SAN SALVADOR, 19 Nov 2022:
Though El Salvador’s government has lost millions of dollars amid the steep decline in the value of bitcoin, ordinary Salvadorans have felt little impact – because hardly anyone in the Central American country shares president Nayib Bukele’s enthusiasm for cryptocurrency, noted economist Ricardo Castaneda.
“Fortunately we are not talking about an economic catastrophe,” he said in a telephone interview from the offices of the independent Central American Institute of Fiscal Studies.
He noted, however, that the government’s cryptocurrency losses, estimated at roughly US$70 million, are equal to the annual budget of El Salvador’s largest public hospital.

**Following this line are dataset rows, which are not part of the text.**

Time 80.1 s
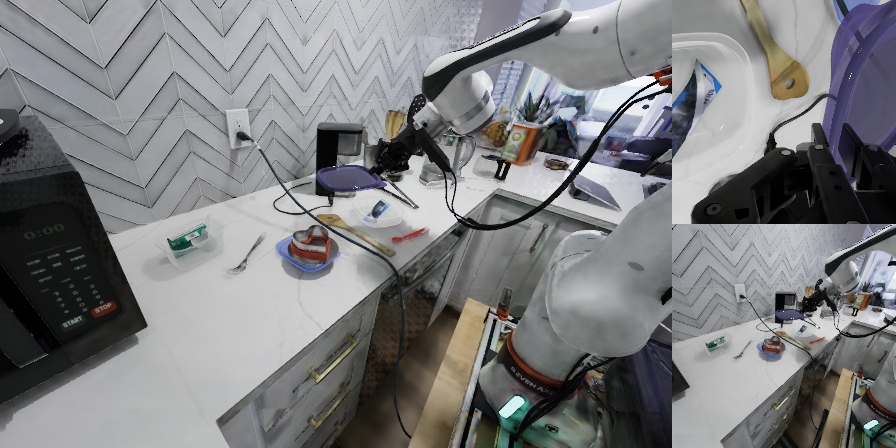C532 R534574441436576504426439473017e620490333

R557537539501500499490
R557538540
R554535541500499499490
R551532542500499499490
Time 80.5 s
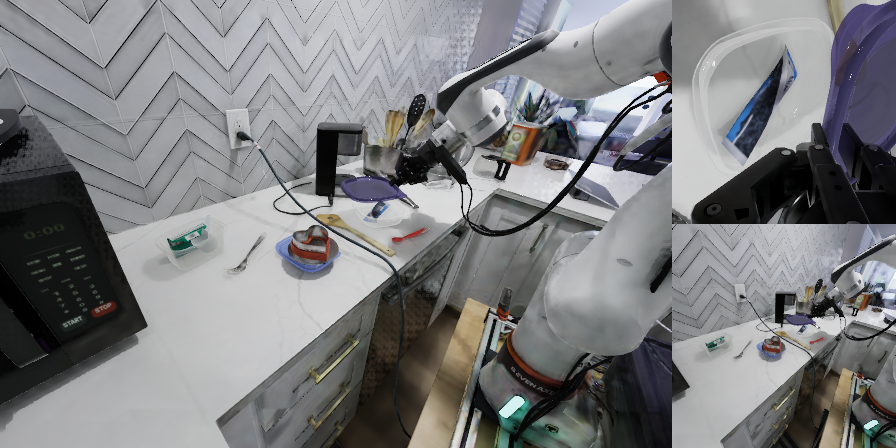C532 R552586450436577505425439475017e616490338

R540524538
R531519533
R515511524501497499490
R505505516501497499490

“Despite the insistence of the president, of the government, the citizenry was intelligent and did not adopt bitcoin,” Castaneda said. “In that sense, the volatility and the enormous fall doesn’t represent a big impact in people’s family economy.”
Since September 2021, when Bukele proclaimed bitcoin as legal tender in El Salvador, his administration is thought to have spent more than US$100 million to acquire 2,381 bitcoins.
But when asked how many bitcoins the government has bought and at what price, a government spokesman declined to respond.
A recent survey by the Central American University’s Institute of Public Opinion found that only around 24% of Salvadorans have used bitcoin for transactions this year.
And 65% of respondents expressed disagreement with Bukele’s decision to continue using public funds to purchase bitcoins.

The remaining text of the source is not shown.